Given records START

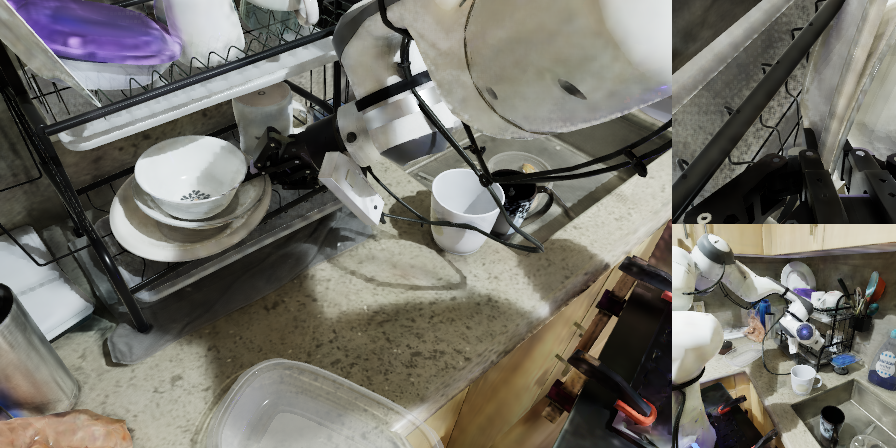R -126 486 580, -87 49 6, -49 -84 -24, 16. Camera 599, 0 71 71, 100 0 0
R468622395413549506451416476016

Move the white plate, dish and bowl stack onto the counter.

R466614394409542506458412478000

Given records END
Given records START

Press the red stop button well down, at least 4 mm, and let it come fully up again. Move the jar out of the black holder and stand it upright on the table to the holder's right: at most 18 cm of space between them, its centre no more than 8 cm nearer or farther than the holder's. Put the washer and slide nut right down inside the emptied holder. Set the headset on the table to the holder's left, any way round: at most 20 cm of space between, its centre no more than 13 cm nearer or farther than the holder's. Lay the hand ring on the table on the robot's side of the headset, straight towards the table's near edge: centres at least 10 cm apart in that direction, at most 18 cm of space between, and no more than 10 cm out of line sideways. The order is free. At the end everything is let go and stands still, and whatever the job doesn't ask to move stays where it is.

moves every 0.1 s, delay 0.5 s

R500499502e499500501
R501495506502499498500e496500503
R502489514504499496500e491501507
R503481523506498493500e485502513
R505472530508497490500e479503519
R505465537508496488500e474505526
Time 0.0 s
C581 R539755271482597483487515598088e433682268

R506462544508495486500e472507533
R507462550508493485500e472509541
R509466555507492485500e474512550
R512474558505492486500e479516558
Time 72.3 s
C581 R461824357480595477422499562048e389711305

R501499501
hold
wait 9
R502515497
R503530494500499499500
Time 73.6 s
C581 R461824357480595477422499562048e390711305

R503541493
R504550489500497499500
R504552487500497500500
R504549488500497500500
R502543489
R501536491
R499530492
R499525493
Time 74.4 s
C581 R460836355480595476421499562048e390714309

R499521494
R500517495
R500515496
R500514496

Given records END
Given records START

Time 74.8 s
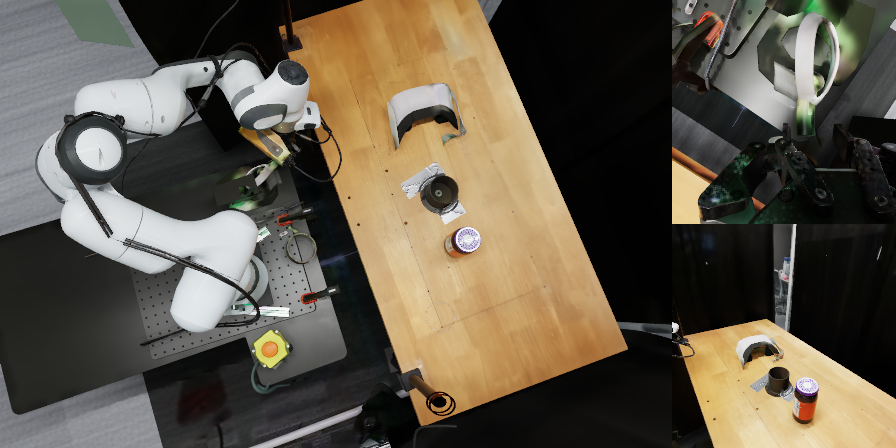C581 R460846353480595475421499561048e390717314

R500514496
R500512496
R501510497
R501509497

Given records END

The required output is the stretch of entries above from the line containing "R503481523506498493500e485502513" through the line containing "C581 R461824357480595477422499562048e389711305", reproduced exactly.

R503481523506498493500e485502513
R505472530508497490500e479503519
R505465537508496488500e474505526
Time 0.0 s
C581 R539755271482597483487515598088e433682268

R506462544508495486500e472507533
R507462550508493485500e472509541
R509466555507492485500e474512550
R512474558505492486500e479516558
Time 72.3 s
C581 R461824357480595477422499562048e389711305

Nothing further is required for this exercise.